Doubt on a shaft-turbine-generator system

Question

Consider a shaft which connects a turbine to a generator. Initially, none of the parts are moving. Now the turbine starts to rotate and the torques act on the shaft from both the turbine and generator side. I'm interested in knowing, what happens to the torques acting on the shaft from both ends and the angular speed of rotation of the shaft, from the start of the turbine until some angular speed $\omega$ is reached.

It makes sense to me that as the turbine starts rotating it applies a torque on the shaft from the turbine side, and because of some net unbalanced torque the speed of the shaft starts to increase. It is my guess that the shaft starts to rotate at some constant angular speed when an equal and opposite torque is developed from the generator side. I do not understand how the generator applies this torque? why the torque from the generator side increases along with the torque from the turbine side?

Answer 1

I am not entirely certain about your question but I think, it basically boils down to this equation

$$M = I \alpha $$

where:

• M is the torque applied
• I is the mass moment inertia of all rotating masses
• $\alpha$ is the angular acceleration $(\frac{d \omega}{dt})$

In another form this is written as:

$$\Delta M = I \frac{d \omega}{dt}$$

I.e. the turbine has a load which can be translated to a torque $M_{turb}$ which is resisting motion. The generator is producing $M_{gen}$.

If:

• $M_{gen}>M_{turb} \rightarrow M_{gen}-M_{turb}=\Delta M>0$ then the system accelerates
• $M_{gen}=M_{turb} \rightarrow M_{gen}-M_{turb}=\Delta M=0$ then the system does not change its kinetic state.
• $M_{gen}<M_{turb} \rightarrow M_{gen}-M_{turb}=\Delta M<0$ then the system decelerates

Answer 2

The generator start-up torque demand is the sum of the load on it, if any, its angular momentum, frictions in bearings, cogging of magnets. etc.

When a torque by the turbine is applied to the The generator starts to accelerate until the RPM of the generator is at the systems design RPM. At design RPPM the generator power is $P= 2πNT/60$

• N is rpm
• T= torque in Nm
• P =power in watts

So the torque of the shaft initially goes to accelerate the generator and later to have it produce power turning at a constant speed, $\omega$.

At all times the torque at the two ends of the shaft is equal and opposite.

Edit

After OP's comment

Shaft unbalanced torque is a major subject in power generation plants.

At the most basic level, one can compare it to SDF torsional vibration.

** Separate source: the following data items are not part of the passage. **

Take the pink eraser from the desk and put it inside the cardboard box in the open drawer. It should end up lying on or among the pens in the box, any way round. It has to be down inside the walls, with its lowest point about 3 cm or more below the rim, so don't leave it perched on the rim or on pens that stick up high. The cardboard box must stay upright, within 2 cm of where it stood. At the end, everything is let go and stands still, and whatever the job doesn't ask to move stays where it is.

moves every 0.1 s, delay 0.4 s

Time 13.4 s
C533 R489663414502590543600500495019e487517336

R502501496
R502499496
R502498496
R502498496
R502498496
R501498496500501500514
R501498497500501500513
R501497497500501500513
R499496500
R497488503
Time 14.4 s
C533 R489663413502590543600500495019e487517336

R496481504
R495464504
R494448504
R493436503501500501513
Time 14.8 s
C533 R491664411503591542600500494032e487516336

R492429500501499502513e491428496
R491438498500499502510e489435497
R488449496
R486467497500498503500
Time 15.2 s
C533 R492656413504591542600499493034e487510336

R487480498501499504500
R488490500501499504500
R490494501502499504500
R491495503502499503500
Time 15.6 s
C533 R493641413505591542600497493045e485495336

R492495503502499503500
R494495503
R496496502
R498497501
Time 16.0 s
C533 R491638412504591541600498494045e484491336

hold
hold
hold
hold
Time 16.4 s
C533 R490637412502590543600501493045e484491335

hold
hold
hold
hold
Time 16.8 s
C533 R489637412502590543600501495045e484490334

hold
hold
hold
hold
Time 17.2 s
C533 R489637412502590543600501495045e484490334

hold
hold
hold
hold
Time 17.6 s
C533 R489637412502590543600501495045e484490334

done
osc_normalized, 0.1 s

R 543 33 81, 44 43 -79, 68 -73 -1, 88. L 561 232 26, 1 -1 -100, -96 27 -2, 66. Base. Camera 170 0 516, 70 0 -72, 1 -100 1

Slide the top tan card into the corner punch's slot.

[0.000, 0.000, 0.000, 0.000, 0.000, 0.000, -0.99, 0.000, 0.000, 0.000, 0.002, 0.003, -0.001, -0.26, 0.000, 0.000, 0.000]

In reality, it is a continuous mass multi-node force function with tapering or stepping shaft diameter.

In the SDF form with damping the equation simplifies to

$$ I \frac{d^2\theta}{d^2t} +C\frac{d\theta}{dt} + k\theta = \tau(t)$$

At low damping ratios frequency of the system is very near the natural frequency

$f_n= \frac{1}{2\pi}\sqrt{\frac{k}{I}}$.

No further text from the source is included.